Ha smesso di leggere le recensioni “molto tempo fa”, così come i “commenti cattivi su Instagram, su Goodreads”. Ha un piccolo gruppo di persone “le cui opinioni apprezzo molto, molto”, anche se ci tiene a sottolineare che apprezza le critiche: “Con tutto il cuore, va bene se alla gente non piace il mio lavoro. Ciò che è molto più difficile da digerire sono le persone che travisano deliberatamente il mio lavoro”.

L’uso ripetuto da parte di Lee della sua esperienza personale, per individuare le forze sociali e politiche invisibili che hanno plasmato quell’esperienza, considera alcuni solipsisti. “Forse il vero argomento di Lee è l’autostima”, ha scritto un critico di Who Gets to Be Smart, in cui Lee esamina argomenti enormi come l’eugenetica e ricorda anche di aver pianto dopo una cena a Oxford perché si sentiva più stupida di tutti i presenti. Non era un’osservazione ingiusta. Ma, a parte la sua evidente intelligenza, la consapevolezza di Lee che ciò che fa può essere comprato, confezionato e venduto spiega in qualche modo come è arrivata dove si trova.

Può sembrare strano, dato che gran parte della sua vita è stata analizzata dai lettori, ma Lee si considera una persona riservata. Vede molti parallelismi tra artisti e scrittori quando si tratta di personaggi pubblici: “La cosa che ti rende un buon artista è la tua capacità di sederti per cinque anni alla volta nel tuo studio da solo e fare semplicemente il tuo dannato lavoro. E la cosa che ti rende bravo a vendere quel lavoro è essere l’esatto opposto, essere qualcuno che ama stare sotto i riflettori”.

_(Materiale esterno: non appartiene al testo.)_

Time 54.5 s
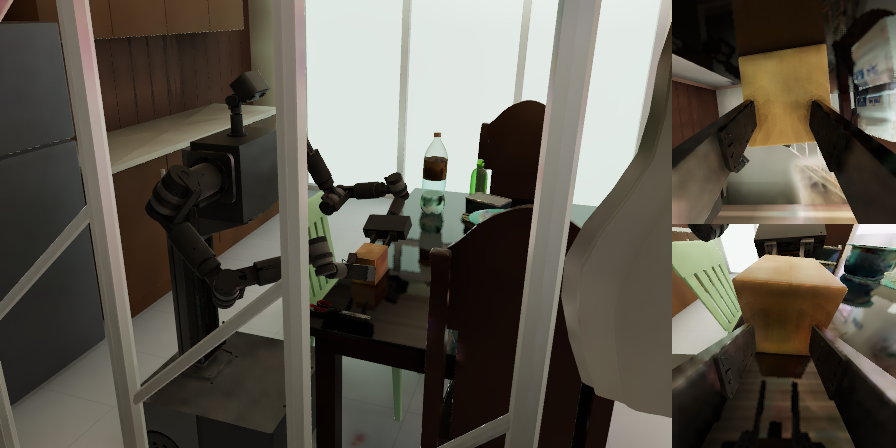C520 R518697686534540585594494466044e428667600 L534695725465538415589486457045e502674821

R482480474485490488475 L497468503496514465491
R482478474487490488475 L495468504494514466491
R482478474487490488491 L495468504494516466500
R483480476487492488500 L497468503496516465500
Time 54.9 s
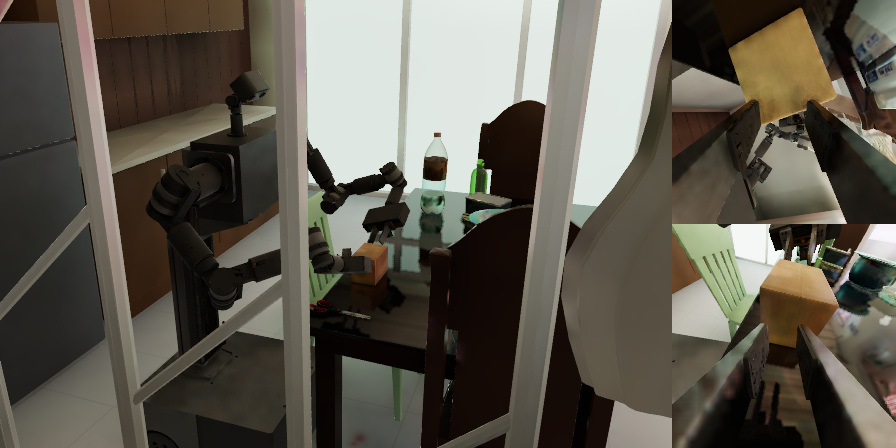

“Amo il mio lavoro”, aggiunge. “Voglio scrivere fino alla morte. Ma se come artista vuoi riuscire a pagare l’affitto nel 21° secolo, devi essere cinico nei confronti del settore”.

Anche se si sente sempre nervosa prima della pubblicazione dei suoi libri, questa è la prima volta che non prova alcuna paura: “Con gli altri avevo questa sensazione di vuoto allo stomaco che semplicemente non c’è più.”

È perché non ha un argomento traumatico? “Sì. Le persone troveranno cose di cui lamentarsi, ma non è proprio la stessa cosa. Sai, l’ultima volta che sono andato alla radio per parlare di “Chi Diventa Intelligente”, ha chiamato una donna e si è accostata al lato della strada solo per sgridarmi. Non è proprio possibile che questo libro possa essere così fottutamente estenuante di costante rivelazione personale, o far sì che la gente mi sgridi.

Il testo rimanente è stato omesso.